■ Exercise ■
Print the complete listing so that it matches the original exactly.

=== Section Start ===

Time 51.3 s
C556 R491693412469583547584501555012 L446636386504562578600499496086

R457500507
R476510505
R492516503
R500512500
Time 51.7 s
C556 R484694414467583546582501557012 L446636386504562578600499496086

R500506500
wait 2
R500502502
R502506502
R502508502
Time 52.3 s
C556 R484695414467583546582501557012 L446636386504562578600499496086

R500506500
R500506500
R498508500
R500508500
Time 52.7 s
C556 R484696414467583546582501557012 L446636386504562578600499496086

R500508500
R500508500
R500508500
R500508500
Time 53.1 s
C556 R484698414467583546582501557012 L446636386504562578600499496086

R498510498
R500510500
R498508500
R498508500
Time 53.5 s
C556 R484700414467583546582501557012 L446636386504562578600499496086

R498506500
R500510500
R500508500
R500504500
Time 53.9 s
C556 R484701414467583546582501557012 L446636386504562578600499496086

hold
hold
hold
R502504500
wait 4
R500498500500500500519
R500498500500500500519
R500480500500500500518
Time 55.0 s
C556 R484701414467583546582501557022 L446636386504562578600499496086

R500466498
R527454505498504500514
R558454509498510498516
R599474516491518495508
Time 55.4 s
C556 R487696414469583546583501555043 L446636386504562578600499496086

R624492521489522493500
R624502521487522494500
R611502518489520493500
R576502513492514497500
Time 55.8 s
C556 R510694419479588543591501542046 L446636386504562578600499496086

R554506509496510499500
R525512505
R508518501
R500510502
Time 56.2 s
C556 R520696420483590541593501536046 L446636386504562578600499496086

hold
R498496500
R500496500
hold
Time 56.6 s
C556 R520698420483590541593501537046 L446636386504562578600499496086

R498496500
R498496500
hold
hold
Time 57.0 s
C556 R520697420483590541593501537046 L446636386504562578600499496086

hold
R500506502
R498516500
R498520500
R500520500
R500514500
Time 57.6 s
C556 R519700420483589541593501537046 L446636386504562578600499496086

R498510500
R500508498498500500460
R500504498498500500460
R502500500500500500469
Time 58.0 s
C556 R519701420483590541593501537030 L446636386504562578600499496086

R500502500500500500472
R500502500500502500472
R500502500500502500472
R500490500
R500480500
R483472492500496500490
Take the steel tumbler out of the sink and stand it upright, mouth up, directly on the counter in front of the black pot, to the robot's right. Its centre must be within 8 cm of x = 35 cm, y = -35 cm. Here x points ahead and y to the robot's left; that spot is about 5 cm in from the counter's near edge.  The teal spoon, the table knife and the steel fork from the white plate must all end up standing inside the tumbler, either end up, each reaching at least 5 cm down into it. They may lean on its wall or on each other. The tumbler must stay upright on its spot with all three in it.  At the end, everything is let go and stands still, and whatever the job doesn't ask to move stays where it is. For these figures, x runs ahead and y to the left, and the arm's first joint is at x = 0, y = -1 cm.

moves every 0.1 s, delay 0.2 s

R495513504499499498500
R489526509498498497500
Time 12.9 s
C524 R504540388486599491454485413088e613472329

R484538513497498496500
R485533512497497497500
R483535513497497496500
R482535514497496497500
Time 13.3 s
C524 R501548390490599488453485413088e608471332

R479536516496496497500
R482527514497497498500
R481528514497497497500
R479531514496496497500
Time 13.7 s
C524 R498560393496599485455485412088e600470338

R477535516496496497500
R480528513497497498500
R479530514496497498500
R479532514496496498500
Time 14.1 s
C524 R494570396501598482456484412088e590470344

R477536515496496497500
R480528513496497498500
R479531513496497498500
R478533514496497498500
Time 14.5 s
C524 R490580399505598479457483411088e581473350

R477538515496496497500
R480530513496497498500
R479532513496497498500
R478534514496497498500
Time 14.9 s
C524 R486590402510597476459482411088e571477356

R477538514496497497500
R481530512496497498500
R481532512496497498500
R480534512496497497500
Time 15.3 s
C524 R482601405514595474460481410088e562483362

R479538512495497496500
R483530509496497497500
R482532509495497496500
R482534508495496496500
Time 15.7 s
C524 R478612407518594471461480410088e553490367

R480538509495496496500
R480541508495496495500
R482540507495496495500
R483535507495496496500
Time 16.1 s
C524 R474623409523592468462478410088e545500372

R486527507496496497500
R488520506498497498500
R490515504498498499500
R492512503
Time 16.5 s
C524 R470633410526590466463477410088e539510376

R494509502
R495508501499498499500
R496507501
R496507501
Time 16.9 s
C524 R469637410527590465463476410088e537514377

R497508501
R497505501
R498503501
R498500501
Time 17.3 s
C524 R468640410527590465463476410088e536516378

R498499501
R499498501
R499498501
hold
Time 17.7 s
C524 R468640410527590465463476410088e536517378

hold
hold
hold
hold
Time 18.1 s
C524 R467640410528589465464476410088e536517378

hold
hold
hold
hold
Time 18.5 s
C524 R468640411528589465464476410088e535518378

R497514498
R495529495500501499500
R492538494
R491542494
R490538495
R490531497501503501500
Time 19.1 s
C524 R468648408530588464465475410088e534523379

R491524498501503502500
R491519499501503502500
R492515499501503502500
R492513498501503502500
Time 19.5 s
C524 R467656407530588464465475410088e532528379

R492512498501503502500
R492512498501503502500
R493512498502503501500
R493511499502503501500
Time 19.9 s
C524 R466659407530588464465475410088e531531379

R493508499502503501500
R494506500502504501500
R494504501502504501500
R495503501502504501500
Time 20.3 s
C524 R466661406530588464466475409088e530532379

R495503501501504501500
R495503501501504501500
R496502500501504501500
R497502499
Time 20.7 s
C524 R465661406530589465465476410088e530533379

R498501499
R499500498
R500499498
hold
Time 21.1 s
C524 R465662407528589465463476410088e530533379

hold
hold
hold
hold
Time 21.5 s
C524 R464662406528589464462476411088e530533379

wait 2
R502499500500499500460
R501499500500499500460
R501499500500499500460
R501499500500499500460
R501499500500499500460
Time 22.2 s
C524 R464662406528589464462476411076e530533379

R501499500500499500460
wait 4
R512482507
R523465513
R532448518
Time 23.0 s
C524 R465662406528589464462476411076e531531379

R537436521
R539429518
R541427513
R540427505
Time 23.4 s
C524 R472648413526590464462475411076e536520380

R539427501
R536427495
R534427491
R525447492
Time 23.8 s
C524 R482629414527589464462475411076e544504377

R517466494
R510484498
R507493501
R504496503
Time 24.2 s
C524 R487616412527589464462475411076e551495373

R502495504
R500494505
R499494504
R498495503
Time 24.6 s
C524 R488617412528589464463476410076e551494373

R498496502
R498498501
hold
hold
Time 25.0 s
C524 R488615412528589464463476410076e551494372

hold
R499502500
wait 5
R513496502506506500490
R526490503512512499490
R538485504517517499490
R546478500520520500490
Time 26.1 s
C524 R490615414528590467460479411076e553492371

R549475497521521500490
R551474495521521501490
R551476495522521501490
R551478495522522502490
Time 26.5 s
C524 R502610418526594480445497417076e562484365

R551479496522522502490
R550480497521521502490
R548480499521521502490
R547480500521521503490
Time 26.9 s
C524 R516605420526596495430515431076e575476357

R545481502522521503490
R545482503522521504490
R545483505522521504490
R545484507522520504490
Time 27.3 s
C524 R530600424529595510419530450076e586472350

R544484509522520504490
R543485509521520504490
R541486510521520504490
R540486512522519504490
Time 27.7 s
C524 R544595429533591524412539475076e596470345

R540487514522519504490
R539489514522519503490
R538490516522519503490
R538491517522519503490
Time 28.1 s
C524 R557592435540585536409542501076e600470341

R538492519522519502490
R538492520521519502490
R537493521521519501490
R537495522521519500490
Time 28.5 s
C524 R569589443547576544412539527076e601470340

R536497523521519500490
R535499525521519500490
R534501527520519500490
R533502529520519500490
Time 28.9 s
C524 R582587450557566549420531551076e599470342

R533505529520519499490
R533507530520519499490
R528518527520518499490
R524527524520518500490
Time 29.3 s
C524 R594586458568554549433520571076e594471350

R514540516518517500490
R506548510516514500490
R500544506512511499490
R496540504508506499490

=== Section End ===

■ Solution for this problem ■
Time 51.3 s
C556 R491693412469583547584501555012 L446636386504562578600499496086

R457500507
R476510505
R492516503
R500512500
Time 51.7 s
C556 R484694414467583546582501557012 L446636386504562578600499496086

R500506500
wait 2
R500502502
R502506502
R502508502
Time 52.3 s
C556 R484695414467583546582501557012 L446636386504562578600499496086

R500506500
R500506500
R498508500
R500508500
Time 52.7 s
C556 R484696414467583546582501557012 L446636386504562578600499496086

R500508500
R500508500
R500508500
R500508500
Time 53.1 s
C556 R484698414467583546582501557012 L446636386504562578600499496086

R498510498
R500510500
R498508500
R498508500
Time 53.5 s
C556 R484700414467583546582501557012 L446636386504562578600499496086

R498506500
R500510500
R500508500
R500504500
Time 53.9 s
C556 R484701414467583546582501557012 L446636386504562578600499496086

hold
hold
hold
R502504500
wait 4
R500498500500500500519
R500498500500500500519
R500480500500500500518
Time 55.0 s
C556 R484701414467583546582501557022 L446636386504562578600499496086

R500466498
R527454505498504500514
R558454509498510498516
R599474516491518495508
Time 55.4 s
C556 R487696414469583546583501555043 L446636386504562578600499496086

R624492521489522493500
R624502521487522494500
R611502518489520493500
R576502513492514497500
Time 55.8 s
C556 R510694419479588543591501542046 L446636386504562578600499496086

R554506509496510499500
R525512505
R508518501
R500510502
Time 56.2 s
C556 R520696420483590541593501536046 L446636386504562578600499496086

hold
R498496500
R500496500
hold
Time 56.6 s
C556 R520698420483590541593501537046 L446636386504562578600499496086

R498496500
R498496500
hold
hold
Time 57.0 s
C556 R520697420483590541593501537046 L446636386504562578600499496086

hold
R500506502
R498516500
R498520500
R500520500
R500514500
Time 57.6 s
C556 R519700420483589541593501537046 L446636386504562578600499496086

R498510500
R500508498498500500460
R500504498498500500460
R502500500500500500469
Time 58.0 s
C556 R519701420483590541593501537030 L446636386504562578600499496086

R500502500500500500472
R500502500500502500472
R500502500500502500472
R500490500
R500480500
R483472492500496500490
Take the steel tumbler out of the sink and stand it upright, mouth up, directly on the counter in front of the black pot, to the robot's right. Its centre must be within 8 cm of x = 35 cm, y = -35 cm. Here x points ahead and y to the robot's left; that spot is about 5 cm in from the counter's near edge.  The teal spoon, the table knife and the steel fork from the white plate must all end up standing inside the tumbler, either end up, each reaching at least 5 cm down into it. They may lean on its wall or on each other. The tumbler must stay upright on its spot with all three in it.  At the end, everything is let go and stands still, and whatever the job doesn't ask to move stays where it is. For these figures, x runs ahead and y to the left, and the arm's first joint is at x = 0, y = -1 cm.

moves every 0.1 s, delay 0.2 s

R495513504499499498500
R489526509498498497500
Time 12.9 s
C524 R504540388486599491454485413088e613472329

R484538513497498496500
R485533512497497497500
R483535513497497496500
R482535514497496497500
Time 13.3 s
C524 R501548390490599488453485413088e608471332

R479536516496496497500
R482527514497497498500
R481528514497497497500
R479531514496496497500
Time 13.7 s
C524 R498560393496599485455485412088e600470338

R477535516496496497500
R480528513497497498500
R479530514496497498500
R479532514496496498500
Time 14.1 s
C524 R494570396501598482456484412088e590470344

R477536515496496497500
R480528513496497498500
R479531513496497498500
R478533514496497498500
Time 14.5 s
C524 R490580399505598479457483411088e581473350

R477538515496496497500
R480530513496497498500
R479532513496497498500
R478534514496497498500
Time 14.9 s
C524 R486590402510597476459482411088e571477356

R477538514496497497500
R481530512496497498500
R481532512496497498500
R480534512496497497500
Time 15.3 s
C524 R482601405514595474460481410088e562483362

R479538512495497496500
R483530509496497497500
R482532509495497496500
R482534508495496496500
Time 15.7 s
C524 R478612407518594471461480410088e553490367

R480538509495496496500
R480541508495496495500
R482540507495496495500
R483535507495496496500
Time 16.1 s
C524 R474623409523592468462478410088e545500372

R486527507496496497500
R488520506498497498500
R490515504498498499500
R492512503
Time 16.5 s
C524 R470633410526590466463477410088e539510376

R494509502
R495508501499498499500
R496507501
R496507501
Time 16.9 s
C524 R469637410527590465463476410088e537514377

R497508501
R497505501
R498503501
R498500501
Time 17.3 s
C524 R468640410527590465463476410088e536516378

R498499501
R499498501
R499498501
hold
Time 17.7 s
C524 R468640410527590465463476410088e536517378

hold
hold
hold
hold
Time 18.1 s
C524 R467640410528589465464476410088e536517378

hold
hold
hold
hold
Time 18.5 s
C524 R468640411528589465464476410088e535518378

R497514498
R495529495500501499500
R492538494
R491542494
R490538495
R490531497501503501500
Time 19.1 s
C524 R468648408530588464465475410088e534523379

R491524498501503502500
R491519499501503502500
R492515499501503502500
R492513498501503502500
Time 19.5 s
C524 R467656407530588464465475410088e532528379

R492512498501503502500
R492512498501503502500
R493512498502503501500
R493511499502503501500
Time 19.9 s
C524 R466659407530588464465475410088e531531379

R493508499502503501500
R494506500502504501500
R494504501502504501500
R495503501502504501500
Time 20.3 s
C524 R466661406530588464466475409088e530532379

R495503501501504501500
R495503501501504501500
R496502500501504501500
R497502499
Time 20.7 s
C524 R465661406530589465465476410088e530533379

R498501499
R499500498
R500499498
hold
Time 21.1 s
C524 R465662407528589465463476410088e530533379

hold
hold
hold
hold
Time 21.5 s
C524 R464662406528589464462476411088e530533379

wait 2
R502499500500499500460
R501499500500499500460
R501499500500499500460
R501499500500499500460
R501499500500499500460
Time 22.2 s
C524 R464662406528589464462476411076e530533379

R501499500500499500460
wait 4
R512482507
R523465513
R532448518
Time 23.0 s
C524 R465662406528589464462476411076e531531379

R537436521
R539429518
R541427513
R540427505
Time 23.4 s
C524 R472648413526590464462475411076e536520380

R539427501
R536427495
R534427491
R525447492
Time 23.8 s
C524 R482629414527589464462475411076e544504377

R517466494
R510484498
R507493501
R504496503
Time 24.2 s
C524 R487616412527589464462475411076e551495373

R502495504
R500494505
R499494504
R498495503
Time 24.6 s
C524 R488617412528589464463476410076e551494373

R498496502
R498498501
hold
hold
Time 25.0 s
C524 R488615412528589464463476410076e551494372

hold
R499502500
wait 5
R513496502506506500490
R526490503512512499490
R538485504517517499490
R546478500520520500490
Time 26.1 s
C524 R490615414528590467460479411076e553492371

R549475497521521500490
R551474495521521501490
R551476495522521501490
R551478495522522502490
Time 26.5 s
C524 R502610418526594480445497417076e562484365

R551479496522522502490
R550480497521521502490
R548480499521521502490
R547480500521521503490
Time 26.9 s
C524 R516605420526596495430515431076e575476357

R545481502522521503490
R545482503522521504490
R545483505522521504490
R545484507522520504490
Time 27.3 s
C524 R530600424529595510419530450076e586472350

R544484509522520504490
R543485509521520504490
R541486510521520504490
R540486512522519504490
Time 27.7 s
C524 R544595429533591524412539475076e596470345

R540487514522519504490
R539489514522519503490
R538490516522519503490
R538491517522519503490
Time 28.1 s
C524 R557592435540585536409542501076e600470341

R538492519522519502490
R538492520521519502490
R537493521521519501490
R537495522521519500490
Time 28.5 s
C524 R569589443547576544412539527076e601470340

R536497523521519500490
R535499525521519500490
R534501527520519500490
R533502529520519500490
Time 28.9 s
C524 R582587450557566549420531551076e599470342

R533505529520519499490
R533507530520519499490
R528518527520518499490
R524527524520518500490
Time 29.3 s
C524 R594586458568554549433520571076e594471350

R514540516518517500490
R506548510516514500490
R500544506512511499490
R496540504508506499490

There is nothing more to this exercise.